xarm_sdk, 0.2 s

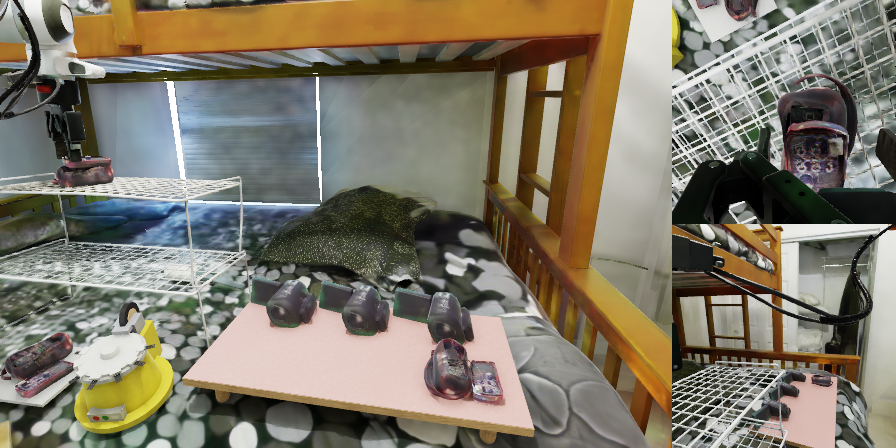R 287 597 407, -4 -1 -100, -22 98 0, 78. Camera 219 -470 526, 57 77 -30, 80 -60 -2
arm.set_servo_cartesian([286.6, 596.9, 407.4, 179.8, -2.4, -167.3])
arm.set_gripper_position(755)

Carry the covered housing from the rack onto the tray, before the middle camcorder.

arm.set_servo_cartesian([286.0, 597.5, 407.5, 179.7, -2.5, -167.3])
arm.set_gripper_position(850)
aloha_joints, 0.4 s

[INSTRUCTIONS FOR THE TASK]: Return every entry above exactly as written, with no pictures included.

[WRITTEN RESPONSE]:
xarm_sdk, 0.2 s

R 287 597 407, -4 -1 -100, -22 98 0, 78. Camera 219 -470 526, 57 77 -30, 80 -60 -2
arm.set_servo_cartesian([286.6, 596.9, 407.4, 179.8, -2.4, -167.3])
arm.set_gripper_position(755)

Carry the covered housing from the rack onto the tray, before the middle camcorder.

arm.set_servo_cartesian([286.0, 597.5, 407.5, 179.7, -2.5, -167.3])
arm.set_gripper_position(850)
aloha_joints, 0.4 s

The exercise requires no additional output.